In the channel subfacies, very fine to fine sandstone predominated, exhibiting massive bedding and cross-bedding. For example, the interval from 3697.2 to 3699.2 m in Well W2 of the Lucaogou Formation displays two sets of internal erosional surfaces at the base of the assemblage (Figure 9c). The main body is characterized by a massive bedding of very fine sandstone (Figure 9e) with localized cross-bedding and is capped by a thin layer of irregular laminated silty mudstone (Figure 9f). This combination of sedimentary structures reflects a transition in flood hyperpycnal flow energy from weak to strong and back to weak, with a corresponding shift from suspended load to bedload and then back to suspended load, which is interpreted as sedimentation in a hyperpycnal flow channel.
The lobe facies were subdivided into lobe and lobe-margin subfacies. The primary lithologies comprise very fine sandstone and silty mudstone, characterized by graded bedding, climbing ripple lamination, and irregular lamination. The subfacies sequence is most completely developed in Well W2 of the Lucaogou Formation between 3702.0 and 3703.4 m. The base of the assemblage features irregular lamination, followed by graded bedding (Figure 9f), a middle layer of massive bedding (10–20 cm thick) (Figure 9e), and is capped by climbing ripple lamination combined with irregular lamination (Figure 9d). This sedimentary structure, formed during fluctuations in flood hyperpycnal flow energy, predominantly comprises suspended load deposits and is interpreted as hyperpycnal flow lobe deposits. These deposits correspond to relatively weak hydrodynamic conditions, finer lithologies, and relatively thin individual layer thicknesses (1.4 m).
The margin/lake subfacies comprise an alternating sequence of irregularly laminated silty mudstone and horizontally laminated mudstone (Figure 7a), with distinctly thin individual layers that are readily identifiable in core observations. The horizontally laminated mudstone reflects low-energy depositional conditions characterized by suspended particles settling under normal gravity, whereas the irregularly laminated type, though also deposited in similarly deep water, indicates slightly stronger hydrodynamic conditions with minor fluid disturbance. Due to the absence of significant differences in well-log responses and genetic mechanisms between these two lithofacies, they are grouped as a single subfacies unit.

5.1.2. Sedimentary Model

Statistical analysis of subfacies, reservoir thickness, and nuclear magnetic porosity characteristics from four core wells indicates that the channel subfacies possess a greater single-layer thickness with a thick, wedge-shaped lateral geometry (ranging from 1.3 to 3.8 m, with a mean of 2.2 m).
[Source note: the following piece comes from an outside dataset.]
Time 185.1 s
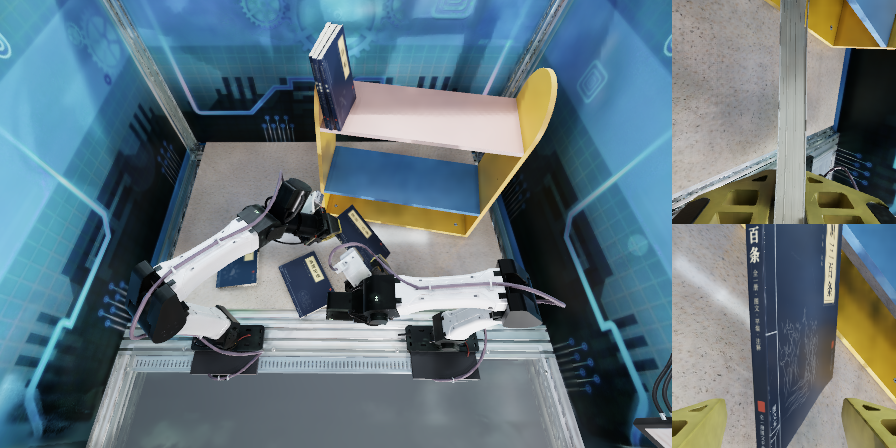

Nuclear magnetic porosity in these subfacies varies from 6.0% to 12.3%, with a mean value of 9.0% (Figure 10). In contrast, the lobe subfacies exhibit a thinner single-layer thickness (ranging from 0.5 to 1.4 m, with a mean of 0.9 m) and display shapes that vary from slab-like to strip-like. The nuclear magnetic porosity in the lobe subfacies ranges from 3.5% to 7.8%, with an average of 5.2%. Moreover, the thickness of individual sand bodies gradually decreases from the channel subfacies to the lobe subfacies (Figure 10). Integration of the subfacies assemblage characteristics and the planar distribution features observed in the Jimusaer Depression core wells led to the establishment of a sedimentary model for the Jimusaer Depression.
Due to the considerable distance of the Lucaogou Formation from the source area, the basin was primarily influenced by persistent turbulence transporting sandy sediments. During this period, hydrodynamic forces reached their peak, with floods carrying high-density sandy fluids capable of eroding the riverbed. Thick sand bodies were deposited, often developing erosional surfaces, massive bedding, and cross-bedding features indicative of rapid accumulation typical of depositional structures (Figure 11c), reflecting a bedload transport origin for hyperpycnal flow channels. The sand bodies exhibit a lens-shaped profile and appear as strip-tongue shapes in plan view (Figure 11d,e).
At both ends of the main channel, natural levees were identified, typically overlain by thin layers above channel microfacies and formed by the depositional action of flowing water along levee margins. Reduced sedimentation rates and flow velocity, combined with a lateral thrust from ongoing flood supply, led to the development of climbing ripple lamination, indicating the predominance of suspension transport. These features typically surround the channels, covering relatively small planar areas.
As the channel progressed, the fluid energy diminished further, reducing its capacity to erode the bedload and resulting in the settling of fine sediments. The relatively flat and open terrain facilitated the dispersion of the fluid, further lowering its energy and causing the sediments to disperse and form lobe-shaped gravity flow sand body deposits. The frequent superposition of graded bedding indicates that the fluid no longer possessed erosive capability, with the sediments fully recording variations in flood energy (Figure 11b). These deposits are distributed at channel termini and interchannel areas, exhibiting a fan-shaped or elongated tongue-like distribution over a wide area (Figure 11d).
In the later stages of fluid movement, marginal and lacustrine facies were formed. Irregularly laminated silty mudstone and horizontally laminated mudstone were deposited at the top and bottom of the depositional sequence (Figure 11a), reflecting the hydrodynamic transition from hyperpycnal flow disturbances dominated by plume loads to calm lacustrine waters.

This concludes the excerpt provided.